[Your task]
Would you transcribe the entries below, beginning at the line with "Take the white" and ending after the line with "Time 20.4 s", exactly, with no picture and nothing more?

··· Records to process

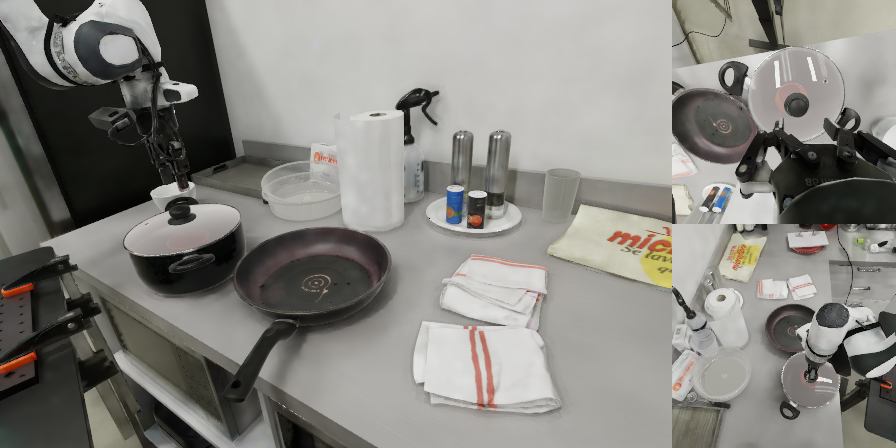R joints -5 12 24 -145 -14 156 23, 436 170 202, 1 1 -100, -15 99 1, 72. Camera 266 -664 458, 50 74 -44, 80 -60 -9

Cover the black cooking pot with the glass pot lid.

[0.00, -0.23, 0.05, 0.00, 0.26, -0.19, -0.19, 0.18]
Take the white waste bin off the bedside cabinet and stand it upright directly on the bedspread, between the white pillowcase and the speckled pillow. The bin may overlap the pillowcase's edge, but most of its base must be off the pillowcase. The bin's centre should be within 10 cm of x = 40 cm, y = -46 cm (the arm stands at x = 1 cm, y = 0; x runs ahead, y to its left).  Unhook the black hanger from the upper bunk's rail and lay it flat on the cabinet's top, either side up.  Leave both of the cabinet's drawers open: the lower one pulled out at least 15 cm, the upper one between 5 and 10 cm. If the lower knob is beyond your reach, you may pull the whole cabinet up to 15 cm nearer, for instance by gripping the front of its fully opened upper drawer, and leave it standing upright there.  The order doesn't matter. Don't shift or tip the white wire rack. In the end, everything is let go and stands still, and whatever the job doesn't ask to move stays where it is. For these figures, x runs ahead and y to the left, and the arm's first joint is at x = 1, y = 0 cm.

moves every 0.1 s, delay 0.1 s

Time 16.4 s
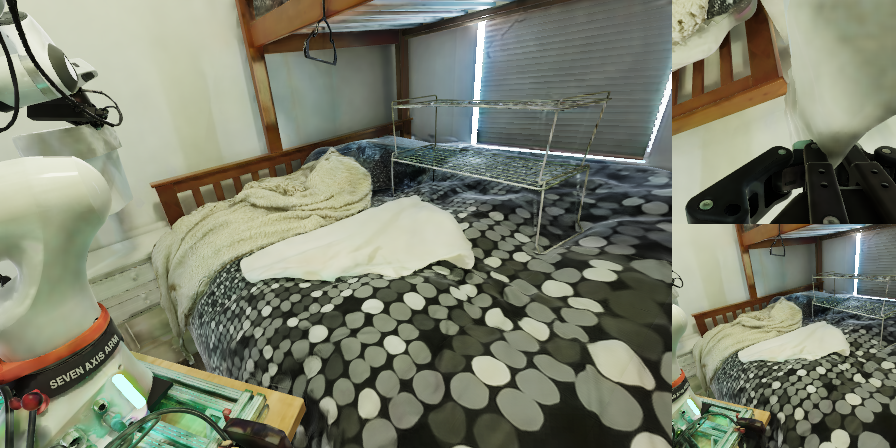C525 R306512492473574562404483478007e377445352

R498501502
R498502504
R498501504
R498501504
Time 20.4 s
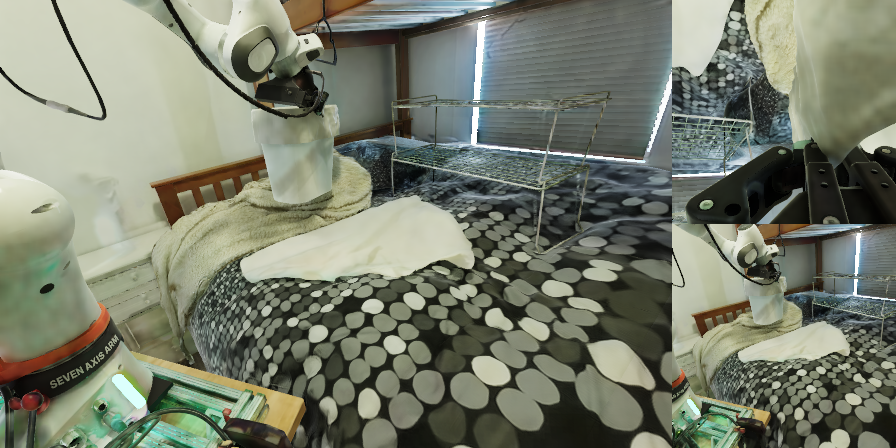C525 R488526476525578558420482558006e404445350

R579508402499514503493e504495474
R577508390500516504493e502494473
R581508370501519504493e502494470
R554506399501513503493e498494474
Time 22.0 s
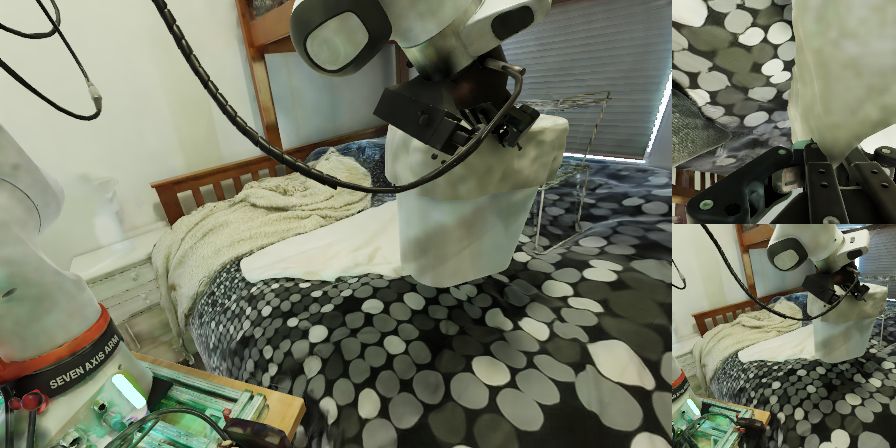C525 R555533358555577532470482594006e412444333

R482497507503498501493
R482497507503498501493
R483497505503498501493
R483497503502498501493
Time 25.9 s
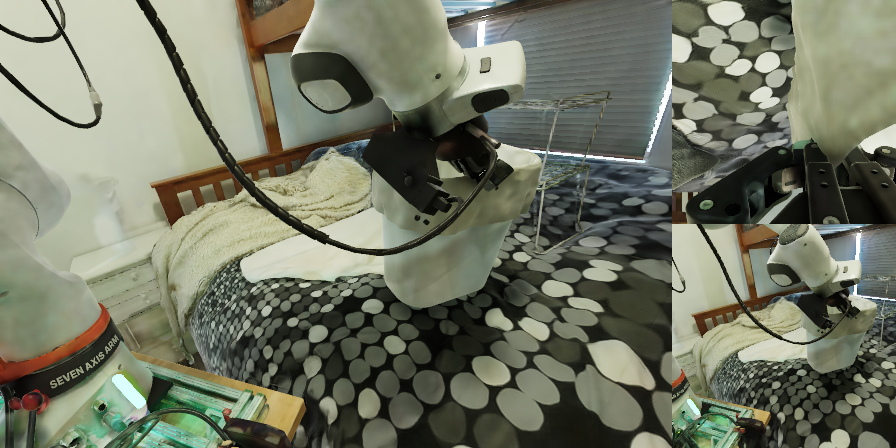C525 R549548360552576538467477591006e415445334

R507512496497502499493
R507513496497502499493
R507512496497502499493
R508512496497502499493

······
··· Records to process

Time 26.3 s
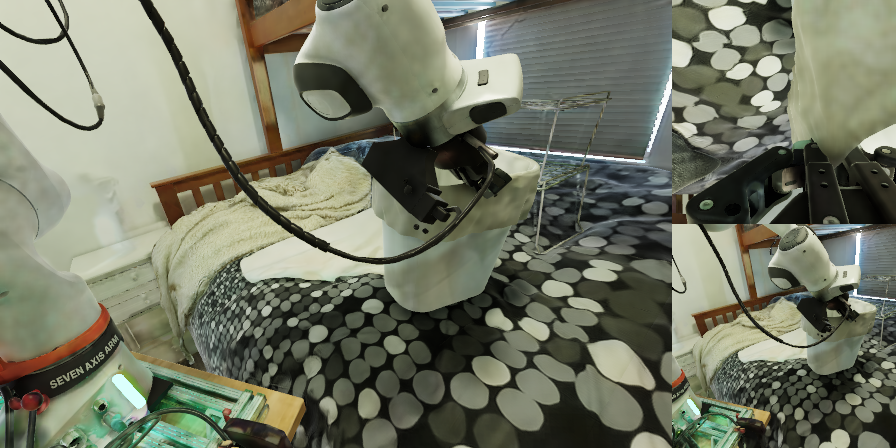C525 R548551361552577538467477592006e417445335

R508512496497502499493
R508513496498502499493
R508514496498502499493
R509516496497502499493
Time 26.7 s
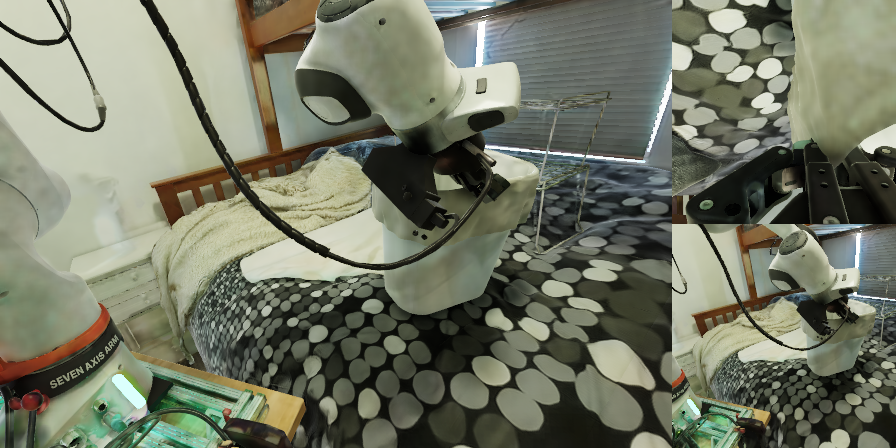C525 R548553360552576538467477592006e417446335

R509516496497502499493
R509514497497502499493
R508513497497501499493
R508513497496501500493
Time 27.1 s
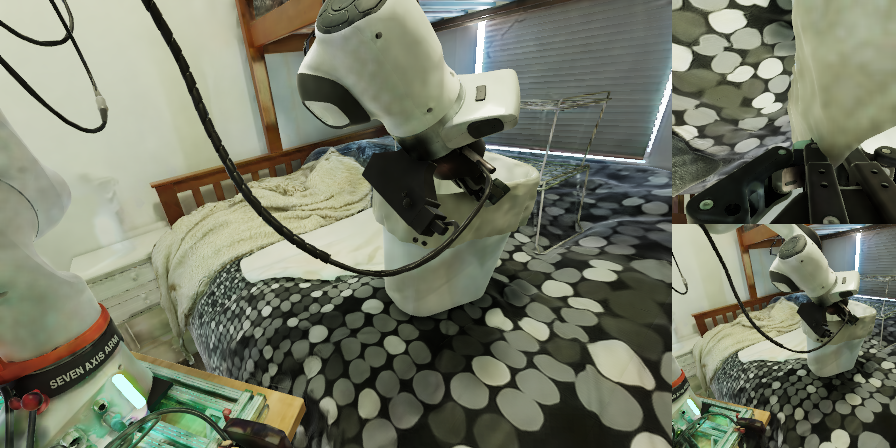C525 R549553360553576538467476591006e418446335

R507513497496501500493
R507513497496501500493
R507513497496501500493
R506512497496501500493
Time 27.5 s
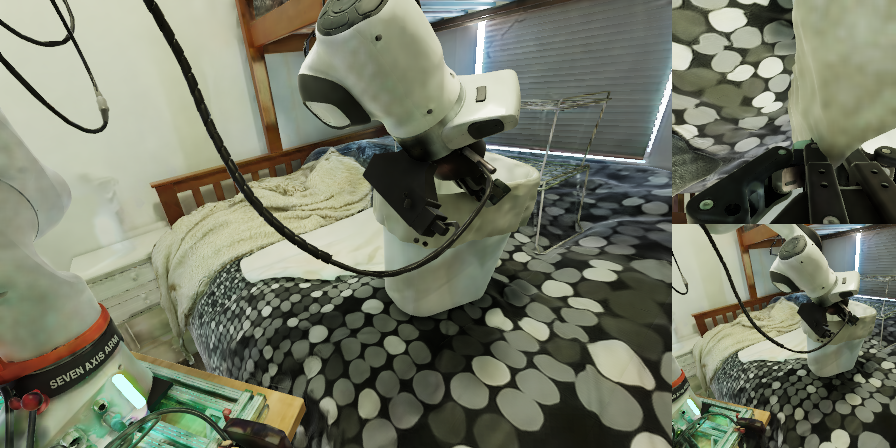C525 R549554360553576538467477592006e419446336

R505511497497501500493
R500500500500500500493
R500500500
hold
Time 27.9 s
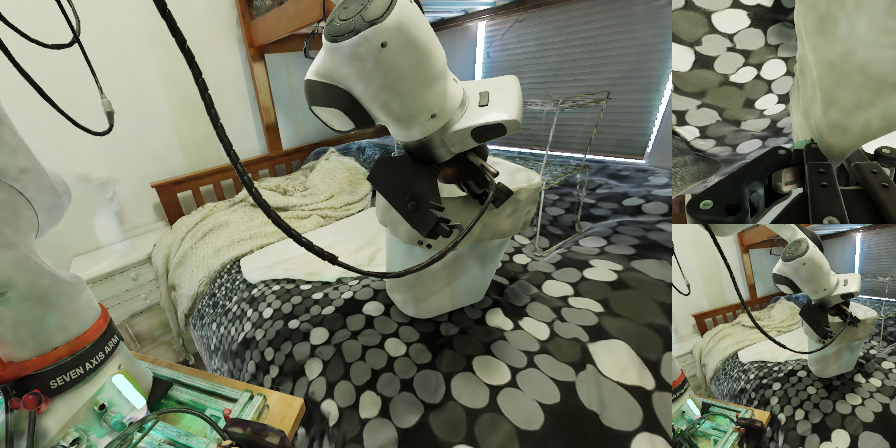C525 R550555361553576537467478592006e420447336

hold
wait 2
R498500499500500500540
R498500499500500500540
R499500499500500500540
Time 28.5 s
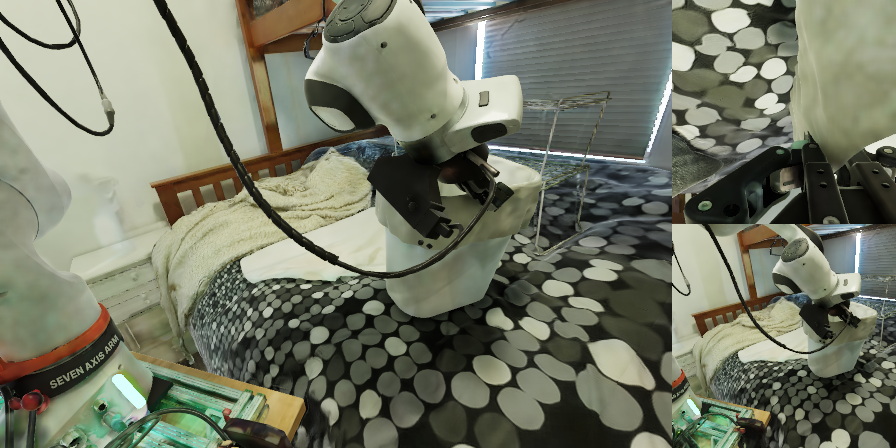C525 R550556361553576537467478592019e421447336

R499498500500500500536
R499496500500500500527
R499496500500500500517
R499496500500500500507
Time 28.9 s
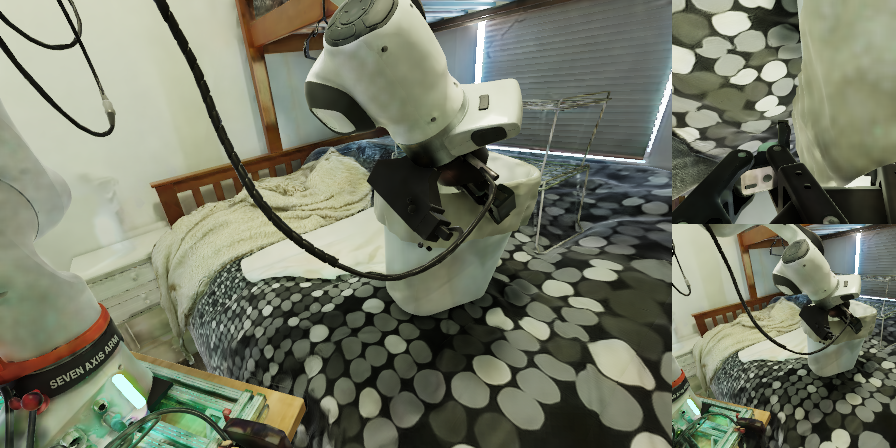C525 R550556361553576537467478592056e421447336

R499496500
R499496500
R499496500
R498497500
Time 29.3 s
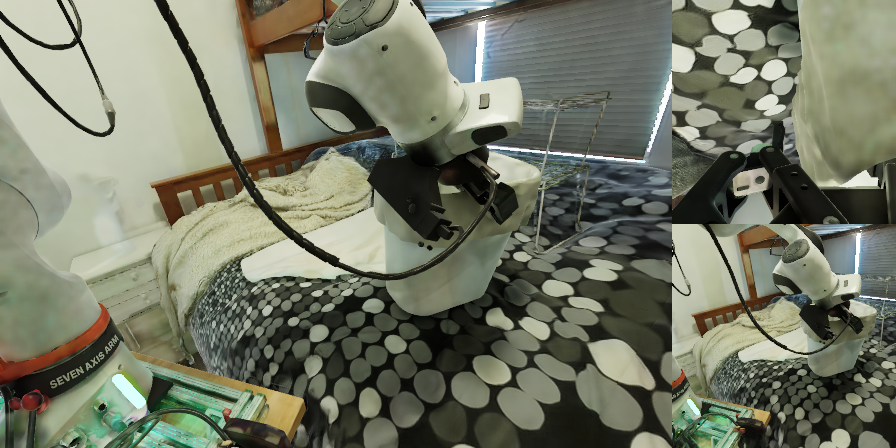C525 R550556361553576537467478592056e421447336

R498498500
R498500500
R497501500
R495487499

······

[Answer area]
Take the white waste bin off the bedside cabinet and stand it upright directly on the bedspread, between the white pillowcase and the speckled pillow. The bin may overlap the pillowcase's edge, but most of its base must be off the pillowcase. The bin's centre should be within 10 cm of x = 40 cm, y = -46 cm (the arm stands at x = 1 cm, y = 0; x runs ahead, y to its left).  Unhook the black hanger from the upper bunk's rail and lay it flat on the cabinet's top, either side up.  Leave both of the cabinet's drawers open: the lower one pulled out at least 15 cm, the upper one between 5 and 10 cm. If the lower knob is beyond your reach, you may pull the whole cabinet up to 15 cm nearer, for instance by gripping the front of its fully opened upper drawer, and leave it standing upright there.  The order doesn't matter. Don't shift or tip the white wire rack. In the end, everything is let go and stands still, and whatever the job doesn't ask to move stays where it is. For these figures, x runs ahead and y to the left, and the arm's first joint is at x = 1, y = 0 cm.

moves every 0.1 s, delay 0.1 s

Time 16.4 s
C525 R306512492473574562404483478007e377445352

R498501502
R498502504
R498501504
R498501504
Time 20.4 s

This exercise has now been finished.